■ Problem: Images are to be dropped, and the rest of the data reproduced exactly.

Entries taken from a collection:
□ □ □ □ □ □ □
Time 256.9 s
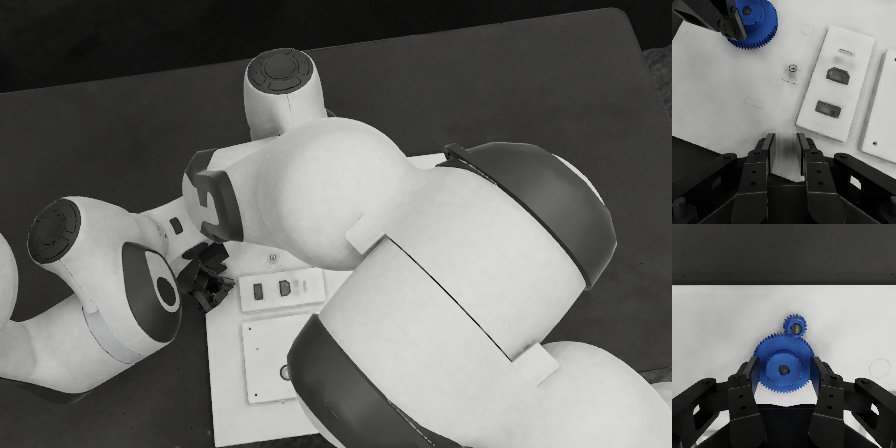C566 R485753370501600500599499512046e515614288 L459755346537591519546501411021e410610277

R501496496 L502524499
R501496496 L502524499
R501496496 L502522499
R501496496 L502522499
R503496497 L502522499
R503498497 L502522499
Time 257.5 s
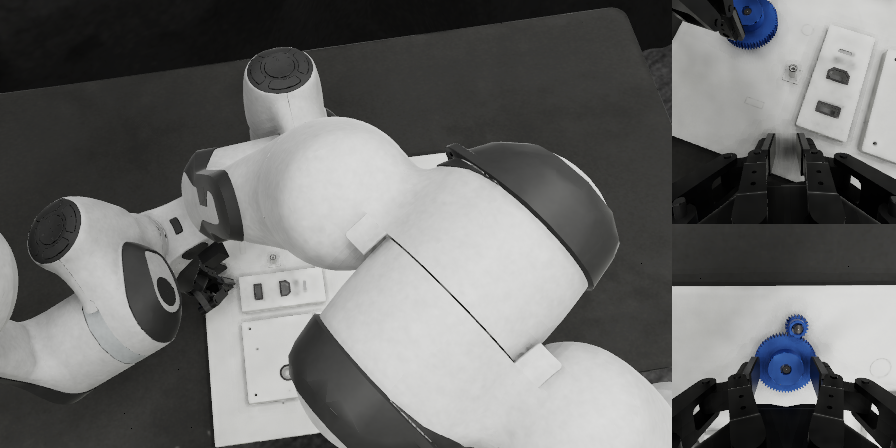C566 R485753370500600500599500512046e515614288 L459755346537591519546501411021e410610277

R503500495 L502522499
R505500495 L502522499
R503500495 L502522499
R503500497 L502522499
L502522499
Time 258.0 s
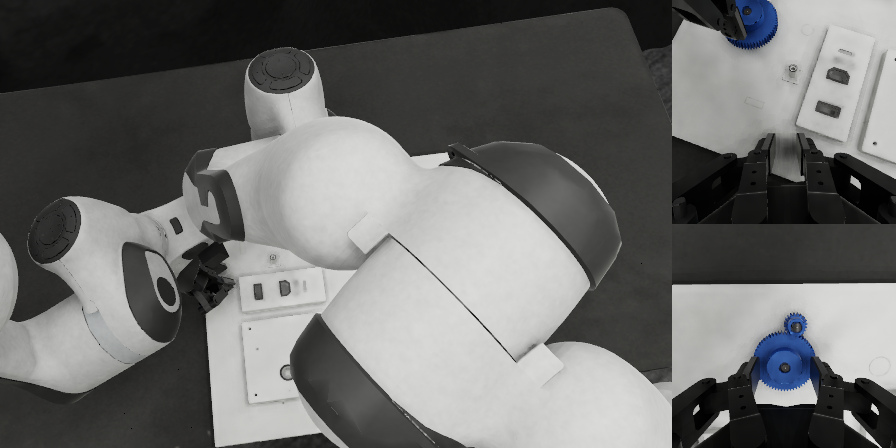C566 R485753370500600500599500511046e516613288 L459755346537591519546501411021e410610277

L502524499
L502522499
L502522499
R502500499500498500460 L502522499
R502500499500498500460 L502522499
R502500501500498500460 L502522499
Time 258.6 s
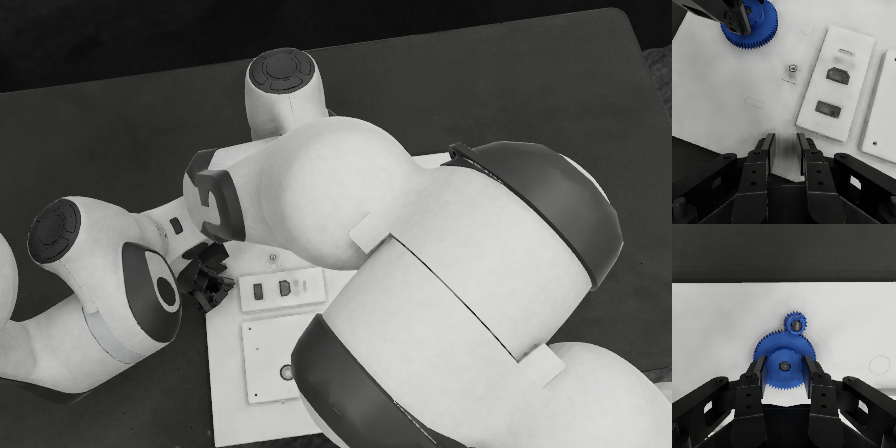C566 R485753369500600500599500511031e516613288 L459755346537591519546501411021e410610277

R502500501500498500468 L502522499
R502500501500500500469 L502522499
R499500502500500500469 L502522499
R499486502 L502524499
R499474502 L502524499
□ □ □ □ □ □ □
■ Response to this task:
Time 256.9 s
C566 R485753370501600500599499512046e515614288 L459755346537591519546501411021e410610277

R501496496 L502524499
R501496496 L502524499
R501496496 L502522499
R501496496 L502522499
R503496497 L502522499
R503498497 L502522499
Time 257.5 s
C566 R485753370500600500599500512046e515614288 L459755346537591519546501411021e410610277

R503500495 L502522499
R505500495 L502522499
R503500495 L502522499
R503500497 L502522499
L502522499
Time 258.0 s
C566 R485753370500600500599500511046e516613288 L459755346537591519546501411021e410610277

L502524499
L502522499
L502522499
R502500499500498500460 L502522499
R502500499500498500460 L502522499
R502500501500498500460 L502522499
Time 258.6 s
C566 R485753369500600500599500511031e516613288 L459755346537591519546501411021e410610277

R502500501500498500468 L502522499
R502500501500500500469 L502522499
R499500502500500500469 L502522499
R499486502 L502524499
R499474502 L502524499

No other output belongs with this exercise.